In the newer versions of Excel, here is how to get to Analysis ToolPak which you
need for more sophisticated Data Analysis:
(1)  Open Excel. You will see the Excel Spreadsheet on the page.  On the top left of
this page, you will see the Office Button (it has the MS Office logo and is in a
circle).  
(2)  Click on the Office Button  (3)  Click on Excel Options  -- it is on the bottom line
of the box (4)  Click on Add-Ins -- it's on the left side of the page
(5) On the bottom of the box, you will see  "Manage Excel Add-Ins" and a G0...  next
to it.  Click on GO...
(6)  Check the Analysis ToolPak box; Click OK.

To use the PRICE function, you need to complete the following (you may have to
scroll down to get everything):

SETTLEMENT
MATURITY
RATE
YIELD
REDEMPTION
FREQUENCY
BASIS
(1) SETTLEMENT is the settlement date. 
You have to type in DATE(2001, 11, 30) . Click the Tab key (not the <Enter> key).
This gives you the number of days from 1/1/1900.

(2) MATURITY is the maturity date.


You have to type in DATE(2028, 12, 31).
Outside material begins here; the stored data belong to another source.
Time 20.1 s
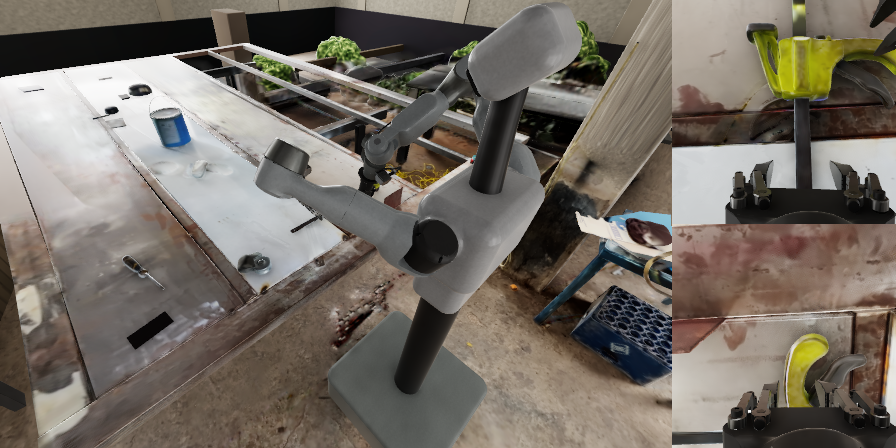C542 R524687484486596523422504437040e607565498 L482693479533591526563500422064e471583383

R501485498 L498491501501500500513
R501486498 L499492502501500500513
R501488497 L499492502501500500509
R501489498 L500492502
Click the Tab key.
This gives you the number of days from 1/1/1900.

(3) RATE is the coupon rate.


You type in .0625. Click the Tab key.

(4) YIELD is the desired yield to maturity (or current market rate of interest).
You type in .083. Click the Tab key.

(5) REDEMPTION is the redemption value per $100 of value 


You type in 100 since you will not be given more than $100 per $100 of face value
(even if the face value of the bond is $1000). Click the Tab key.

(6) FREQUENCY is how often interest is paid; 2 for semi-annual and 1 for annual.
You type in 2 (the default) since interest is paid semi-annually. Click the Tab key.
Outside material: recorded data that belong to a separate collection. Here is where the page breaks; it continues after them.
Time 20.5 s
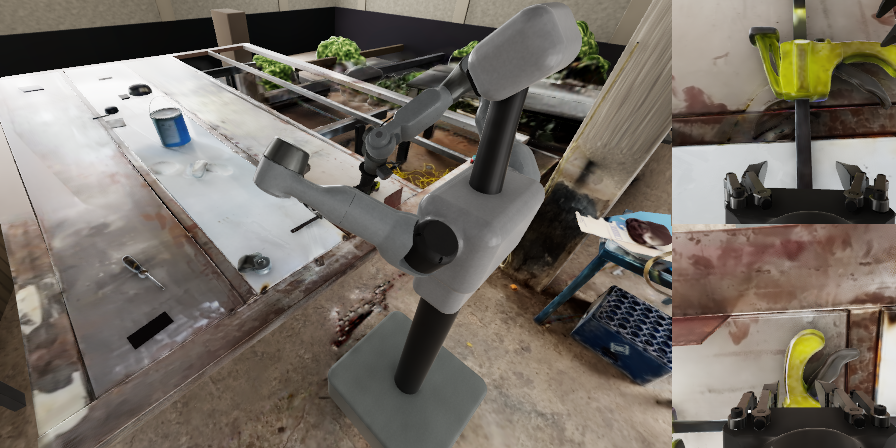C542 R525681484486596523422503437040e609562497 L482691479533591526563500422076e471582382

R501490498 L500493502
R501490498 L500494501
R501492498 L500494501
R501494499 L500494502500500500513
(7) BASIS Type of day-count basis to use: 0 means 30/360, 1 is actual/actual, etc. 


Type in 1. Click the Tab key.

(8) Click on FINISH

The answer I got was 78.02187. This means that investors are only willing to pay me
78.02 per 100. For a $1000 bond (multiply by 10), investors will only pay me
$780.22.   Investors are only willing to pay about $780 for a bond with a $1000 face
value.   Why? [Because the coupon rate is below the desired yield to maturity sought
by investors].

If you know the PRICE investors are willing to pay and want to calculate the
desired Yield to Maturity, go to the Function Wizard and use the YIELD
function. Everything is the same as above except, instead of (4) YIELD; you will
see PR (PRICE). You have to type in the price per $100. Thus, if investors are
paying, say, $850 for a $1000 bond, you type in 85.